Voilà le paradoxe : depuis , nous cherchons une vie intelligente dans l’univers, alors qu’elle existe sous des formes prodigieuses sut Terre, parmi nous, nous nos yeux, mais discrète d’être muette (elle n’a certes pas de logos), et occultée par le naturalisme, qui a confisqué les invites immatérielles des vivants (interactionnelles, communicatives, éthopolitiques) — en partie pour en justifier le traitement extractiviste. Ce que cela pointe, à mes yeux, c’est bien qu’il est temps d’« atterir » : il est temps d’en finir avec le point de vue de Sirius, les rêves d’expansion qui localisent l’enchantement dans l’espace parce que nous avons dû désenchanter la terre comme tissu vivant prodigieux pour la traiter en réserve de fuel nous propulsant aux étoiles, comme la dernière frontière, celle de l’arrachement à notre animalité, à l’humus fantasmé comme sol arriéré sur lequel prendre pied pour monter indéfiniment, s’élever, atteindre l’au-dessus, l’au-delà — comme si nous n’étions pas de ce monde, vieux mythe moderne.
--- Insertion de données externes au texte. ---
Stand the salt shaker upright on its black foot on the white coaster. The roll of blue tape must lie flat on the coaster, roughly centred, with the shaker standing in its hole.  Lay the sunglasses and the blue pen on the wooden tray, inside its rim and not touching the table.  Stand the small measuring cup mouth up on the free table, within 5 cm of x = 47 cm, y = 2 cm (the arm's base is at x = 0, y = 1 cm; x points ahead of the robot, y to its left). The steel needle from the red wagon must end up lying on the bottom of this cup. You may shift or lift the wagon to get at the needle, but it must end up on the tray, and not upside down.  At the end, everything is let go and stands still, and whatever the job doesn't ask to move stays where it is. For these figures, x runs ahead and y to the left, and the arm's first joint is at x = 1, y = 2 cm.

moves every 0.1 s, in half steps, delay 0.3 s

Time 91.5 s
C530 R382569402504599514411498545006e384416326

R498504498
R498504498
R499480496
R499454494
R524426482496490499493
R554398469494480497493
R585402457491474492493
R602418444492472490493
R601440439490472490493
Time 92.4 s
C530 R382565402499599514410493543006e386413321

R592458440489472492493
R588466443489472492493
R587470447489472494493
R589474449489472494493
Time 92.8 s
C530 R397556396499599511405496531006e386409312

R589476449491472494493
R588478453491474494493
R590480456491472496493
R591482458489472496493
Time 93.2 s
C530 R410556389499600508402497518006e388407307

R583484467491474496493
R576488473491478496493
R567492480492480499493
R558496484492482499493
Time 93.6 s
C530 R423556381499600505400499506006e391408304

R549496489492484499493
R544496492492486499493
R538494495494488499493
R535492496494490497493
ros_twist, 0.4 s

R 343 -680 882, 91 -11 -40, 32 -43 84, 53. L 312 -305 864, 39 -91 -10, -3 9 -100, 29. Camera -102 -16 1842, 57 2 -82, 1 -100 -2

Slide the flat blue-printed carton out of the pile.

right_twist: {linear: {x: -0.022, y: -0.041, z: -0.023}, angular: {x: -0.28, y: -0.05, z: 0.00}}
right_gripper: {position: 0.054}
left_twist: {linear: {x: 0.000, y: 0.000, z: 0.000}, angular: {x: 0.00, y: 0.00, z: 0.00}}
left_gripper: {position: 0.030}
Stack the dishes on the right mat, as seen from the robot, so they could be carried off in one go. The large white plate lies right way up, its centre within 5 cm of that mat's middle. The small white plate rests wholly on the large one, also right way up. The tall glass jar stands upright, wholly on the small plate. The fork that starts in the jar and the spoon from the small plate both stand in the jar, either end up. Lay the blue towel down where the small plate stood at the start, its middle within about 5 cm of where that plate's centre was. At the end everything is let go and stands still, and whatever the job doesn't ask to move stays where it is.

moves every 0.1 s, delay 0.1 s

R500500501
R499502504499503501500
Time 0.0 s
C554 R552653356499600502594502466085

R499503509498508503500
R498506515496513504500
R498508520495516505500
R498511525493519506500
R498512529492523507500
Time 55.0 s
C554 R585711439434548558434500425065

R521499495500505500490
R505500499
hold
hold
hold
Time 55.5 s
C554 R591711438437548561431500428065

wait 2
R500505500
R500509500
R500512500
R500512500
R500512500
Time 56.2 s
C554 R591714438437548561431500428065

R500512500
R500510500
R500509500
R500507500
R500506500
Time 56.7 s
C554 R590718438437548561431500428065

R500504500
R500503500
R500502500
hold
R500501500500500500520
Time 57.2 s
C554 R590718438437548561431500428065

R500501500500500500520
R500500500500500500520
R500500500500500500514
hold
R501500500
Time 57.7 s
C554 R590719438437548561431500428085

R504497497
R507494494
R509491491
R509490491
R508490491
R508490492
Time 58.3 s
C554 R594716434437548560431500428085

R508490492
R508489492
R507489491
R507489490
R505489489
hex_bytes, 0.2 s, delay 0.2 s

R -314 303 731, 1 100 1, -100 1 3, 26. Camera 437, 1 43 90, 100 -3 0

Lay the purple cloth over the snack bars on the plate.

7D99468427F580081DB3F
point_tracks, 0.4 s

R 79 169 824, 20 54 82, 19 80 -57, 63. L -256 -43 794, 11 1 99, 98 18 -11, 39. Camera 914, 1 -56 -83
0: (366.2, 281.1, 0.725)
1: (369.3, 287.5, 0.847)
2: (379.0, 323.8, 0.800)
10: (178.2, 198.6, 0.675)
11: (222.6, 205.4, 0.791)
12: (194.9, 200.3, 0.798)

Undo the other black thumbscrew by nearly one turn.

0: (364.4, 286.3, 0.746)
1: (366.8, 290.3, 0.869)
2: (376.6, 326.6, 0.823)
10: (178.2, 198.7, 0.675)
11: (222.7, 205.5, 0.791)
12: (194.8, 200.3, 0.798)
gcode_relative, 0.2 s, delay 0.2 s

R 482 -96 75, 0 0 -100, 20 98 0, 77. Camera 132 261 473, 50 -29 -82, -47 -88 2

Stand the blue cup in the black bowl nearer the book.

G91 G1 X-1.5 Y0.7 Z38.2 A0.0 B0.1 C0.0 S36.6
Ce sont les gnostiques cathares, les penseurs les plus radicaux d’un arrière-monde plus vrai que celui-là, qui donnent dans notre tradition la figure la plus pure de ce vecteur pulsionnel des modernes. Les Christopolitains (ceux qui appartiennent à la seule vraie Cité, celle du Christ, la cité céleste) disaient, en pointant la terre tout autour : « Nous ne sommes pas de ce monde » — tombés là par hasard, par faute, par malveillance d’un démon. Les modernes ont hérité de cet imaginaire : ils ne sont pas de ce monde, mais de celui de demain (le progrès aura vaincu l’irrationnel de la tradition), de celui au-delà, de celui plus loin, plus haut, plus émancipé de toute cette matière, de toutes ces limites (le nom moderne de ces liens qui nous tissent aux territoires vivants), donc plus vrai. Il y a dans la modernité une théorie des arrière-mondes qui est une part de toxicité.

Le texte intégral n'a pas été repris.